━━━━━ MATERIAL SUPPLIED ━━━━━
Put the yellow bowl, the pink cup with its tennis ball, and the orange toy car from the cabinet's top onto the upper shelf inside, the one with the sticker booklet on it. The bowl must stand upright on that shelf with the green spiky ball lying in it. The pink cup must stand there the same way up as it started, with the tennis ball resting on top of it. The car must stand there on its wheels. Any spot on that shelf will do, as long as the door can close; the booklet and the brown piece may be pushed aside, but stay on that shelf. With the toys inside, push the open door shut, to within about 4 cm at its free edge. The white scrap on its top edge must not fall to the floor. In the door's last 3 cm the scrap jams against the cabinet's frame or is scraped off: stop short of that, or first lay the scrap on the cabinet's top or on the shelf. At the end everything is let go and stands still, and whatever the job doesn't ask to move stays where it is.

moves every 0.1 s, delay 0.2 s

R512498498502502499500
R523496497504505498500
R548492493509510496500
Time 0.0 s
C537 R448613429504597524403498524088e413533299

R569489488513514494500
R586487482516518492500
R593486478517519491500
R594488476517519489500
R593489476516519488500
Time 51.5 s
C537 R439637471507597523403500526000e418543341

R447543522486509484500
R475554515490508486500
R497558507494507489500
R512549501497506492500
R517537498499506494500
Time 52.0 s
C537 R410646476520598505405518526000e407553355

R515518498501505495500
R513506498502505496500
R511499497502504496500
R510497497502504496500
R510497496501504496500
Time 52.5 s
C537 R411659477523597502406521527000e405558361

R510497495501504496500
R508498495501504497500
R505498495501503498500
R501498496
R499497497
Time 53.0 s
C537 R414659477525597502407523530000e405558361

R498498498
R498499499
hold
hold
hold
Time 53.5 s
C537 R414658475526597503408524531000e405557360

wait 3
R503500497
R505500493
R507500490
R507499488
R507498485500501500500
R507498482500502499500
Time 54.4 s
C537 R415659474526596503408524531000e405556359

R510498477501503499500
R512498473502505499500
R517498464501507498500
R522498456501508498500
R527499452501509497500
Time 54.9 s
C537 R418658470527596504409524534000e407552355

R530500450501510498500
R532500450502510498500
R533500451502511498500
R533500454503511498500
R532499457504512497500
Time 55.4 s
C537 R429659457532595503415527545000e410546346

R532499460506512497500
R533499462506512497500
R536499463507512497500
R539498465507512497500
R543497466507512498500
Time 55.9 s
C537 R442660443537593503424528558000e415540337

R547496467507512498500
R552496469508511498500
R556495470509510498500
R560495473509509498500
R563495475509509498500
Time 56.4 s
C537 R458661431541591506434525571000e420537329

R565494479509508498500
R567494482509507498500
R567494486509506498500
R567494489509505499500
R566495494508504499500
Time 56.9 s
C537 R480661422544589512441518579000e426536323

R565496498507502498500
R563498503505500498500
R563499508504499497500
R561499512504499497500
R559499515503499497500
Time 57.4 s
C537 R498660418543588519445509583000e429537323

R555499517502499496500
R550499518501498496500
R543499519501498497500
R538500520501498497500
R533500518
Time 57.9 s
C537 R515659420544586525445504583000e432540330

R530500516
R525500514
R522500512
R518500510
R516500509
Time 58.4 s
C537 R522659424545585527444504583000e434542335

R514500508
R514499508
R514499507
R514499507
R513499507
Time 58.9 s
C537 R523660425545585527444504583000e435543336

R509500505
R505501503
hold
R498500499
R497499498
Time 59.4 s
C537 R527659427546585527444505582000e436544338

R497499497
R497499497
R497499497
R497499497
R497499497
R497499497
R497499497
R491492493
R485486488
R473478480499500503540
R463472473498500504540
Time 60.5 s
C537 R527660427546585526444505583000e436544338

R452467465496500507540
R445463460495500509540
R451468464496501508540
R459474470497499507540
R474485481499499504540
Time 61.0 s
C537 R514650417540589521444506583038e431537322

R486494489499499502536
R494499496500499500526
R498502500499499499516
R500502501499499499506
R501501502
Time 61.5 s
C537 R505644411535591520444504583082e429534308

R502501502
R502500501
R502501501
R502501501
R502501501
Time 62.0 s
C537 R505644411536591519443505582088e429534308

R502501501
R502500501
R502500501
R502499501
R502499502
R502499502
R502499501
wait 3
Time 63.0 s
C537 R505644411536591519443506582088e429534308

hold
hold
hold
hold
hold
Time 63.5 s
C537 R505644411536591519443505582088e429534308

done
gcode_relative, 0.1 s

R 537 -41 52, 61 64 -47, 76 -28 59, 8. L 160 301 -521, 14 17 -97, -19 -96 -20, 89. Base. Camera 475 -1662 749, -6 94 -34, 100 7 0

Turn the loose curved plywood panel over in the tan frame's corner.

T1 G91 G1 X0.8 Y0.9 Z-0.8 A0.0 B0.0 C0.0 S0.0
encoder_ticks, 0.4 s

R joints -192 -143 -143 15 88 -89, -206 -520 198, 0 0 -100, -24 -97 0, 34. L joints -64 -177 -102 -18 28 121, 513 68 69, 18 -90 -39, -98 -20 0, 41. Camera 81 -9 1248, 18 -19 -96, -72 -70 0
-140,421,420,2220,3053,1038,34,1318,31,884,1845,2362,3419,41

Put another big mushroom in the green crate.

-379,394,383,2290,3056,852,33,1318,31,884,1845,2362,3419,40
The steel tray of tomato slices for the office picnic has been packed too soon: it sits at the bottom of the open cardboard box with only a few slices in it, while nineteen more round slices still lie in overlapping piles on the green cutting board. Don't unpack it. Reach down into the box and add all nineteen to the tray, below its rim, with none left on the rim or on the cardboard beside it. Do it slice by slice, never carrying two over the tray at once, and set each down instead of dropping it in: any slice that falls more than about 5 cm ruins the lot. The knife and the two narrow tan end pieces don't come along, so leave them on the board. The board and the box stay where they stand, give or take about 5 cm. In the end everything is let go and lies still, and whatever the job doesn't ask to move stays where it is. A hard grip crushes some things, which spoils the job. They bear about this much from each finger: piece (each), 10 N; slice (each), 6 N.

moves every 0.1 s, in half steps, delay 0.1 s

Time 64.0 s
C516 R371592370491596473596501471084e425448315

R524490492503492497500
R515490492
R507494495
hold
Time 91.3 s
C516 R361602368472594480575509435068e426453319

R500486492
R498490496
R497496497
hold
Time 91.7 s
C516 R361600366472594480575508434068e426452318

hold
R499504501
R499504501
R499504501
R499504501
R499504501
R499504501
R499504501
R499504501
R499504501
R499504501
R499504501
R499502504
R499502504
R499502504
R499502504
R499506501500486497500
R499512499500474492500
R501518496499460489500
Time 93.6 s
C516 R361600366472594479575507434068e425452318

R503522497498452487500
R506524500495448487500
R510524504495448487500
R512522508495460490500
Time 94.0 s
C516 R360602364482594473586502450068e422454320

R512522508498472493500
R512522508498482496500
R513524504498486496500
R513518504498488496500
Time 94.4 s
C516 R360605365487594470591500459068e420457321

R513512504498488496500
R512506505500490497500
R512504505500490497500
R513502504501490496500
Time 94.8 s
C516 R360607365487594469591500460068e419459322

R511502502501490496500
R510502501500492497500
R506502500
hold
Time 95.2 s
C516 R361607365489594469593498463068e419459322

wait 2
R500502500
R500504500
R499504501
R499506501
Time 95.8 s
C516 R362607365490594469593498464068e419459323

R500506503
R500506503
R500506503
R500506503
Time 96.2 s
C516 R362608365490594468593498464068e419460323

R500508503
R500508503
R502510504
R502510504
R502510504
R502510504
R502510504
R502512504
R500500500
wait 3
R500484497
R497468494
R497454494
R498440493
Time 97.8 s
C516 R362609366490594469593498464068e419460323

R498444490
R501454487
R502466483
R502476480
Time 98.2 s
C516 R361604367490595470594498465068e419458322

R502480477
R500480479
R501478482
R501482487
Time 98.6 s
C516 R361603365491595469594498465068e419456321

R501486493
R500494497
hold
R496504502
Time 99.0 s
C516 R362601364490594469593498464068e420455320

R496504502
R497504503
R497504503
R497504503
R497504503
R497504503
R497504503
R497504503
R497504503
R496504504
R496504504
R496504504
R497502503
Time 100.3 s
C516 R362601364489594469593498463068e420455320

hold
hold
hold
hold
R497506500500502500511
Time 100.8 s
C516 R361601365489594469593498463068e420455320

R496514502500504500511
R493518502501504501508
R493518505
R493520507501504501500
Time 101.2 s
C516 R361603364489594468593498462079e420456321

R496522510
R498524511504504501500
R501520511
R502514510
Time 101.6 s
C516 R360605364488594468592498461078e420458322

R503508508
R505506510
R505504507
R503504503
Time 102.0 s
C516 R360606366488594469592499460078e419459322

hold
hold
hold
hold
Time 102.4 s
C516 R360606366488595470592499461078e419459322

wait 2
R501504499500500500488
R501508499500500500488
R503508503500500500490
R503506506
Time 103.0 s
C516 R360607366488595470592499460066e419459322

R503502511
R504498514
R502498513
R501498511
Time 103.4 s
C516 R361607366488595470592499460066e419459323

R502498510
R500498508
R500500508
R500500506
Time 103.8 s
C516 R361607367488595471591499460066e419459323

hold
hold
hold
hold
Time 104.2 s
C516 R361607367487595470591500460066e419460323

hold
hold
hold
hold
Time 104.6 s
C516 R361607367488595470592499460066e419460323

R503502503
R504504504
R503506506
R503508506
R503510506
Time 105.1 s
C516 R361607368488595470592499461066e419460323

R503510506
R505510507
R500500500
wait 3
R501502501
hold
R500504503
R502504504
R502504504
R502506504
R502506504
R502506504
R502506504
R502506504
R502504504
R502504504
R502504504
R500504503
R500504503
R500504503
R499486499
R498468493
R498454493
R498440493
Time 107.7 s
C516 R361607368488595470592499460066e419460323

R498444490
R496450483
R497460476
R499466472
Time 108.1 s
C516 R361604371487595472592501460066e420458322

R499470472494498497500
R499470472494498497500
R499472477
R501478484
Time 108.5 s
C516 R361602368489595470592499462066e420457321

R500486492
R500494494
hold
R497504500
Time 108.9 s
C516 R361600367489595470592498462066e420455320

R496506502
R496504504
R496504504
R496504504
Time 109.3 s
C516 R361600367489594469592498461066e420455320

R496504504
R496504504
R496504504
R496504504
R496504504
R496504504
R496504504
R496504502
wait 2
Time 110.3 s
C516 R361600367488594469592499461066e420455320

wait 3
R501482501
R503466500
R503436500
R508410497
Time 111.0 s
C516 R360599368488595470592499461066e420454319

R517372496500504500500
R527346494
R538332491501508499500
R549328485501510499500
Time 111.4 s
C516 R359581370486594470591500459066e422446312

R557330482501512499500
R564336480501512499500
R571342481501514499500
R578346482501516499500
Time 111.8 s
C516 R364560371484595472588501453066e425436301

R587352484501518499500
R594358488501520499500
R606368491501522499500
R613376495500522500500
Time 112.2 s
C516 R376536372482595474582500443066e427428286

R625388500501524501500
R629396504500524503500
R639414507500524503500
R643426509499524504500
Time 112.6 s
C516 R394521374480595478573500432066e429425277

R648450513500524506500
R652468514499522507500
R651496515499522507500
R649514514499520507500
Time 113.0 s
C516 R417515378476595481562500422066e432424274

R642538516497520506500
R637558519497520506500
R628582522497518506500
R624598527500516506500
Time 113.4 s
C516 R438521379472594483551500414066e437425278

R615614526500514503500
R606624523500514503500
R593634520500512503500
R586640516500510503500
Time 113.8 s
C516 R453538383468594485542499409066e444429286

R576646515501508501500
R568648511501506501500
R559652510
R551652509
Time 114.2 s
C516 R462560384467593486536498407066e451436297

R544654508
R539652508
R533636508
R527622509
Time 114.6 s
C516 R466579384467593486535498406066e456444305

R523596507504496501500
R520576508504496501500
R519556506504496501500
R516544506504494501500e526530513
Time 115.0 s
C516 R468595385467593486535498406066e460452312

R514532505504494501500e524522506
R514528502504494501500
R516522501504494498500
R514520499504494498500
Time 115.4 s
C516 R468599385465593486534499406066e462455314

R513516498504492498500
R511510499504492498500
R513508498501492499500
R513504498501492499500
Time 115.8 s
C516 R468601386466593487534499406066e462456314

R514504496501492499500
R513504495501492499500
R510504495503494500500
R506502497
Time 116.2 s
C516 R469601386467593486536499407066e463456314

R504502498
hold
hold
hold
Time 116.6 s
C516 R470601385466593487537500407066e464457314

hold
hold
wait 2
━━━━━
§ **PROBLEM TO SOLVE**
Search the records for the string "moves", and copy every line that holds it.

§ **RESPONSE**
moves every 0.1 s, delay 0.2 s
moves every 0.1 s, in half steps, delay 0.1 s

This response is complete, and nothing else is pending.